Berry did not announce exactly where all of the expansions will take place, but did say they are expected to be operational in 2022, and to create a total of 200 new jobs.

As MRC informed earlier, Berry Global Group, Inc. (Evansville, Indiana) says it will break ground in September on a new polypropylene (PP) recycling facility in Leamington, United Kingdom, that it says will produce food-grade materials with a target purity standard of 99.9%. The new facility will be housed in a purpose-built, net-zero carbon, centrally located 13,000-square-meter, or 139,931-square-foot facility, offsetting CO2 emissions with local tree planting.

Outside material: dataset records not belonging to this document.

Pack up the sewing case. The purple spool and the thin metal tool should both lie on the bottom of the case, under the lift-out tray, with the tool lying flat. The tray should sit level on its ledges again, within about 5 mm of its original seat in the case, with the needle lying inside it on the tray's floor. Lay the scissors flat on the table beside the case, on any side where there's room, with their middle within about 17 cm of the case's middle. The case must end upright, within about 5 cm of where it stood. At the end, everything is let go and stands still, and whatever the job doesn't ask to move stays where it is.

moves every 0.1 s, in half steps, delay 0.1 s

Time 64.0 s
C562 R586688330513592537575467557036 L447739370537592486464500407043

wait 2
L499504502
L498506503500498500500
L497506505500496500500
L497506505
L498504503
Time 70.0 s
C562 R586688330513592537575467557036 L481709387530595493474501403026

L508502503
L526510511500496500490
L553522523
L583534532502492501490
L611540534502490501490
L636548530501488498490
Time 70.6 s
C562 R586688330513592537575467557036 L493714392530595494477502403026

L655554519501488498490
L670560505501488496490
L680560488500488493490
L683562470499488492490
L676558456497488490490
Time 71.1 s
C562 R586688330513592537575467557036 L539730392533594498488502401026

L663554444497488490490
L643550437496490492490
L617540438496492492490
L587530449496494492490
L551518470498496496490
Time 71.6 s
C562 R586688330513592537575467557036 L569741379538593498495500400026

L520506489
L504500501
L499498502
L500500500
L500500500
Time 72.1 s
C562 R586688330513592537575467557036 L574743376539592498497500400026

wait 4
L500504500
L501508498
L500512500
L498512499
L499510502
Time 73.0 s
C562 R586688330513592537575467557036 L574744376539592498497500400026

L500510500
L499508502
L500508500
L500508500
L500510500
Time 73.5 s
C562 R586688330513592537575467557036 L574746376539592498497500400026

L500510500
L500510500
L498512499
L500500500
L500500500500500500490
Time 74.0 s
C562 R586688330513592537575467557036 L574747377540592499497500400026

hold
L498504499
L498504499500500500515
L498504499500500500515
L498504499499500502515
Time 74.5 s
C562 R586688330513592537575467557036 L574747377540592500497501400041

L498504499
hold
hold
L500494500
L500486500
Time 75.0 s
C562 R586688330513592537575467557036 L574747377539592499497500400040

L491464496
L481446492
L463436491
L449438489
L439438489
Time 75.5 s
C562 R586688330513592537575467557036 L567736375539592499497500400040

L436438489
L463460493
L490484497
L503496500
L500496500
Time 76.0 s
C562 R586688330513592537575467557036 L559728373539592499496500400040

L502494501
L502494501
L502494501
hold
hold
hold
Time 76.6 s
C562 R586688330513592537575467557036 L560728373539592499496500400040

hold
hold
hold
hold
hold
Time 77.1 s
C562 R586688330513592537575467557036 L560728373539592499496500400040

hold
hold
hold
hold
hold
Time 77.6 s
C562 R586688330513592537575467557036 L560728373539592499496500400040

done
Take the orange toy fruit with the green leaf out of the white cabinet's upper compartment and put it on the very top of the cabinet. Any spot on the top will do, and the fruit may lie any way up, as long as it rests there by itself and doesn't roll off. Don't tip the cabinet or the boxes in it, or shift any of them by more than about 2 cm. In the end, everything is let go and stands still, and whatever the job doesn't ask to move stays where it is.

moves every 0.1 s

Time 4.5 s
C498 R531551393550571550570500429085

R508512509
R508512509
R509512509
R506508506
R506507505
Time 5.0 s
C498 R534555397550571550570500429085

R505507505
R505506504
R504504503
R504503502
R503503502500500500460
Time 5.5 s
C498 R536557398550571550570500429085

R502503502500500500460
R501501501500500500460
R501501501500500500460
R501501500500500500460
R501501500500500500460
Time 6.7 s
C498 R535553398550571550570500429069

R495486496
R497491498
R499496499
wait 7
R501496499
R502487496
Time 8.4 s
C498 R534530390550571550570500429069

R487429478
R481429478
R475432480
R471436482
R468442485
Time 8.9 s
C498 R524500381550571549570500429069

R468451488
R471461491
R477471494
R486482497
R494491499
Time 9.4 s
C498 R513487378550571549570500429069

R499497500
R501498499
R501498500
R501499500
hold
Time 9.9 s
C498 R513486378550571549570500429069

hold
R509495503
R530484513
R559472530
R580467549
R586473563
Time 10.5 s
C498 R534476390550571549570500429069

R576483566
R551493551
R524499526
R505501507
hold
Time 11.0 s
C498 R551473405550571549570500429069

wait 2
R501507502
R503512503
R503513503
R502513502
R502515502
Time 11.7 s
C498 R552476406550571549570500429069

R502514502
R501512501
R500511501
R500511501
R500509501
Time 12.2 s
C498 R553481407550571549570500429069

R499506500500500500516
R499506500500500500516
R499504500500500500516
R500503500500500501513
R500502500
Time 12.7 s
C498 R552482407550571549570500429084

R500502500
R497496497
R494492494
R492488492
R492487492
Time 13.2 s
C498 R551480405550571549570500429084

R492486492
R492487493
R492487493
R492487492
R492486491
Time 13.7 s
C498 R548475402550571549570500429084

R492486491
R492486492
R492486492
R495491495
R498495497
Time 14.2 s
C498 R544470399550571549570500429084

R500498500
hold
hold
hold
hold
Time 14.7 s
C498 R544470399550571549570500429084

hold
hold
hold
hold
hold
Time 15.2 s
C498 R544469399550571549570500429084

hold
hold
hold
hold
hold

According to MRC's ScanPlast report, Russia's estimated PE consumption totalled 1,176,860 tonnes in the first half of 2021, up by 5% year on year. Shipments of exclusively low density polyethylene (LDPE) decreased. At the same time, PP shipments to the Russian market were 727,160 tonnes in the first six months of 2021, up by 31% year on year. Supply of homopolymer PP and block-copolymers of propylene (PP block copolymers) increased. Supply of statistical copolymers of propylene (PP random copolymers) subsided.

Berry Global Group, Inc. create innovative packaging and engineered products. Harnessing the strength in its diversity and industry leading talent of 47,000 global employees across more than 295 locations, the company partners with customers to develop, design, and manufacture innovative products with an eye toward the circular economy.